Often, even usually, protecting the public and serving the people is congruent with preserving order. You can’t, usually, have any kind of peace of mind when order breaks down.  You can’t defend something in the midst of riot.

But when the issue involves political and judicial incompetence, corruption, or malfeasance, the police are put in a quandary. What are they defending and protecting against what?
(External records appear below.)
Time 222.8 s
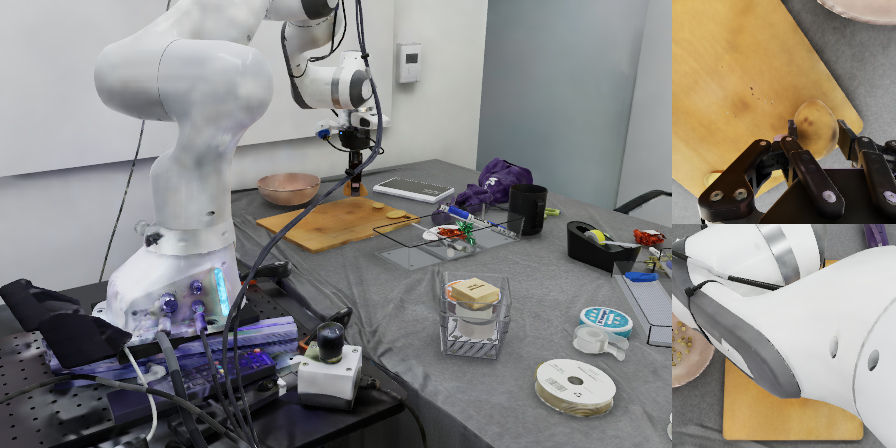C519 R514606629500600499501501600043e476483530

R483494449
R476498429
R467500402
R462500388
They can’t take sides.  So the default is—order.

Now, whose definition of order I will let you figure out.  Obviously there are distinctions.  A bunch of sports fans trashing cars after a Big Game doesn’t get the same kind of crackdown as a phalanx of peaceful protestors clogging a street. (Hint: the fans aren’t challenging authority.)
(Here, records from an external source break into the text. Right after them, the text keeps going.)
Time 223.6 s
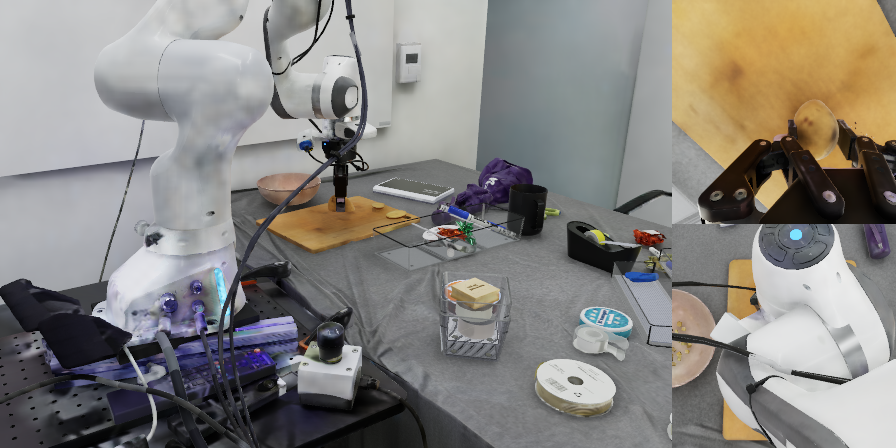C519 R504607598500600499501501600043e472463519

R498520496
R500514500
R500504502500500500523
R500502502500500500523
Get people off the streets, reestablish the appearance of normality, make it easier for the police to seem to do what everyone thinks they’re supposed to do (which they often, even usually, do).  But when it comes to a break-point over principle, as in this case, as in the case of Ferguson, as in so many cases of late, they will default to establishing and preserving Order.

I point this out so there can be less failure to interpret actions that defy expectations.
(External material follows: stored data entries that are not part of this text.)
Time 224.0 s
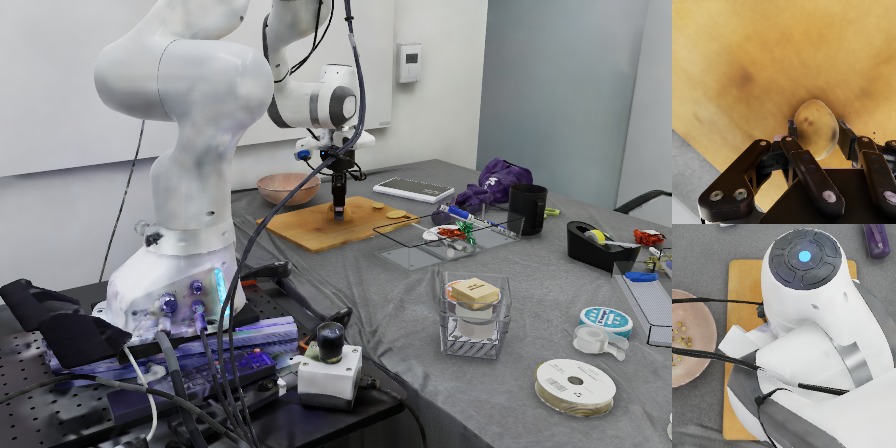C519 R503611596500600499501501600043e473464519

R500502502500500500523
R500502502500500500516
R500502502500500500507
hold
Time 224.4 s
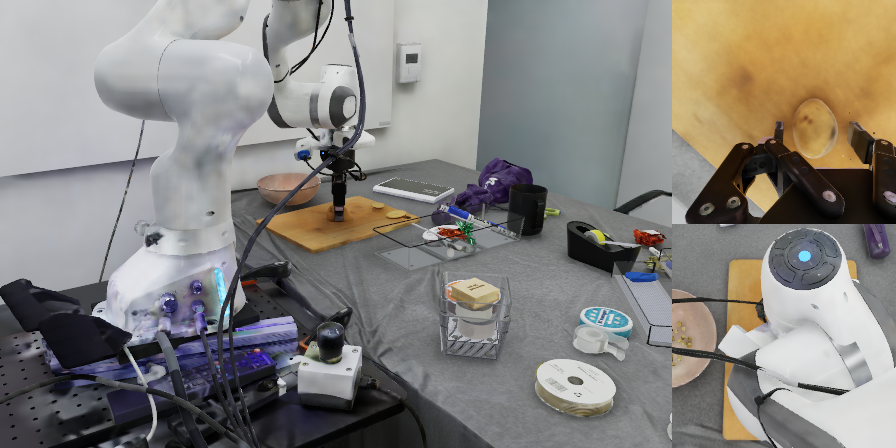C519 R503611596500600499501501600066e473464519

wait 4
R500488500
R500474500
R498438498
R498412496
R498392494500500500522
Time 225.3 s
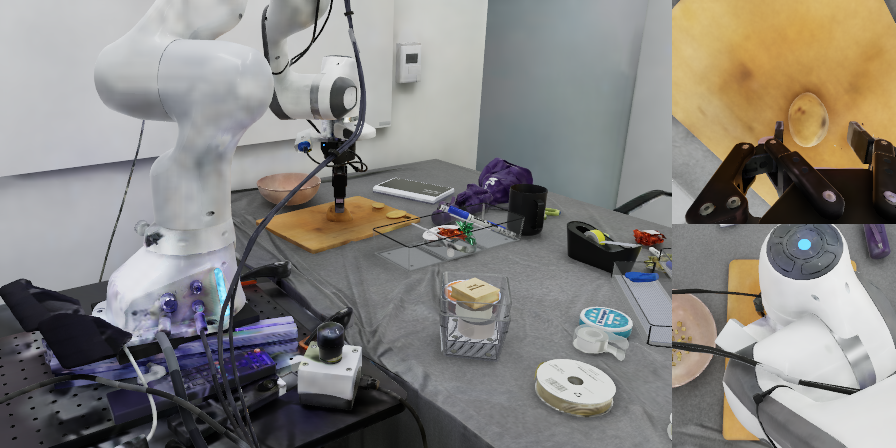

Holding the police department up to ridicule, recording them doing clearly unjustified if not illegal things in pursuit of this function, further erodes their mission—to preserve ORDER. Respect or at least fear is essential for that, because if no one believes the police are working for them, why should anyone do what they say?

On the other side is the gross mishandling of cases like this one where prosecutors aimed for an impossible target.  I’m not saying the charges brought against Stockley were wrong, only that, on a practical level, they were not achievable.  (The Justice Department—Obama’s Justice Department—knew this and decided not to prosecute.  Frustrating, but there it is.)  First degree murder is difficult to prove and get convictions on at the best of times.  With an officer-involved-shooting, you might as well send  Bilbo into the case without a ring and nothing but a slingshot.  The lesser charge brought, Armed Criminal Action, was more likely, but since they were bundled together the judge was able to vacate both at once.

But even before this, there seems to be a dearth of more ground-level legal actions that ought to take place before something  like this blows up into a media circus.  Something simpler, seemingly innocuous, something that might get a lot of folks to say “Well, what the hell does that do?”

Like passing an ordnance requiring police to apologize when they get something wrong.

Yeah, I know, doesn’t sound like much.  But it would begin to lay the foundation of a kind of community-responsive accountability that would eventually lead to a healthier relationship between the community and its police.  Because when they bash in the wrong door, arrest the wrong person, abuse someone illegally, without an apology we tell them that they’re doing what we want them to do.  When some cop shoots someone’s dog “just because” and no apology is forthcoming, we tell the police they are above civility. Outside community.

The second thing I think should be done is reinstate the requirement that cops must live in the community they serve.  Allowing them to live elsewhere severs connection and ultimately accountability. You might as well call them what they are, then: hired guns.

These smaller things may not seem as significant as convicting a cop who steps so far over the mark that it makes national news, but without them, going for the gold ring with a murder conviction is made to fail and bring out the divisions on the street and promote the ugliness of realizing, if we did not already know, that the police, at the end of the day, are not there to serve Joe Smith.  They serve The People. But what does that mean?  Its means a vast aggregate that is faceless, unindividuated, impersonal, something that once you are separated from it and become an individual, you no longer are the subject of their service.  The People is a useless concept on the street, because The People aren’t there when the shit goes down—just some poor human being and an armed representative whose basic mission is and always has been to preserve ORDER.

Which kind of makes a community into a giant classroom and the citizens students who are required to sit quietly at their desks and maintain the illusion of conformity so the teacher can appear to be doing a Good Job.